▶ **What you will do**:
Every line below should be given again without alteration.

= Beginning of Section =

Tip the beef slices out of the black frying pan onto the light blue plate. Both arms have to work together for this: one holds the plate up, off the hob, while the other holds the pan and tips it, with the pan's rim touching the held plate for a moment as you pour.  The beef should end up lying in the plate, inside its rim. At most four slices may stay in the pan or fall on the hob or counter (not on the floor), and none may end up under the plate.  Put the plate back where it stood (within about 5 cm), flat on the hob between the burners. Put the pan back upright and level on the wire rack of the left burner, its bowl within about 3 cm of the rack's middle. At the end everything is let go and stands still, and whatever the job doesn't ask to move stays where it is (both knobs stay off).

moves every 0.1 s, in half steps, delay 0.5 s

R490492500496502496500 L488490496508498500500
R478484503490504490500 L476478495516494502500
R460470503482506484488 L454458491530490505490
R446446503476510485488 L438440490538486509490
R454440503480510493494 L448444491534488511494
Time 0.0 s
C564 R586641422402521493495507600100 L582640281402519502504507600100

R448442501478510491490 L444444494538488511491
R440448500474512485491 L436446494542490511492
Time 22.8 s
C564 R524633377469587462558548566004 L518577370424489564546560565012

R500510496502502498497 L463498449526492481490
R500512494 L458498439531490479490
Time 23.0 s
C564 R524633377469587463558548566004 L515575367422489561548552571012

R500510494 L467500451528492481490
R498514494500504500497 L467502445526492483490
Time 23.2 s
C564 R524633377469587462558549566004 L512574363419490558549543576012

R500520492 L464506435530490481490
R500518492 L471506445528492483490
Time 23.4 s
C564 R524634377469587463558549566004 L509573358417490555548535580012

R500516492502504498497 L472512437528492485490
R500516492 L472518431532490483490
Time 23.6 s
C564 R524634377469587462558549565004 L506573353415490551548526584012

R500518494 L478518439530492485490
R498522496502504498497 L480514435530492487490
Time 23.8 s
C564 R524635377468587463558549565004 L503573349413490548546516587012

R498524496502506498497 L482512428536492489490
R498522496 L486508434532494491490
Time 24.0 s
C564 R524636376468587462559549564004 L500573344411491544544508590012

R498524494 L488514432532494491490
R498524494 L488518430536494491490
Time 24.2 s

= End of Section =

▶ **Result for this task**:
Tip the beef slices out of the black frying pan onto the light blue plate. Both arms have to work together for this: one holds the plate up, off the hob, while the other holds the pan and tips it, with the pan's rim touching the held plate for a moment as you pour.  The beef should end up lying in the plate, inside its rim. At most four slices may stay in the pan or fall on the hob or counter (not on the floor), and none may end up under the plate.  Put the plate back where it stood (within about 5 cm), flat on the hob between the burners. Put the pan back upright and level on the wire rack of the left burner, its bowl within about 3 cm of the rack's middle. At the end everything is let go and stands still, and whatever the job doesn't ask to move stays where it is (both knobs stay off).

moves every 0.1 s, in half steps, delay 0.5 s

R490492500496502496500 L488490496508498500500
R478484503490504490500 L476478495516494502500
R460470503482506484488 L454458491530490505490
R446446503476510485488 L438440490538486509490
R454440503480510493494 L448444491534488511494
Time 0.0 s
C564 R586641422402521493495507600100 L582640281402519502504507600100

R448442501478510491490 L444444494538488511491
R440448500474512485491 L436446494542490511492
Time 22.8 s
C564 R524633377469587462558548566004 L518577370424489564546560565012

R500510496502502498497 L463498449526492481490
R500512494 L458498439531490479490
Time 23.0 s
C564 R524633377469587463558548566004 L515575367422489561548552571012

R500510494 L467500451528492481490
R498514494500504500497 L467502445526492483490
Time 23.2 s
C564 R524633377469587462558549566004 L512574363419490558549543576012

R500520492 L464506435530490481490
R500518492 L471506445528492483490
Time 23.4 s
C564 R524634377469587463558549566004 L509573358417490555548535580012

R500516492502504498497 L472512437528492485490
R500516492 L472518431532490483490
Time 23.6 s
C564 R524634377469587462558549565004 L506573353415490551548526584012

R500518494 L478518439530492485490
R498522496502504498497 L480514435530492487490
Time 23.8 s
C564 R524635377468587463558549565004 L503573349413490548546516587012

R498524496502506498497 L482512428536492489490
R498522496 L486508434532494491490
Time 24.0 s
C564 R524636376468587462559549564004 L500573344411491544544508590012

R498524494 L488514432532494491490
R498524494 L488518430536494491490
Time 24.2 s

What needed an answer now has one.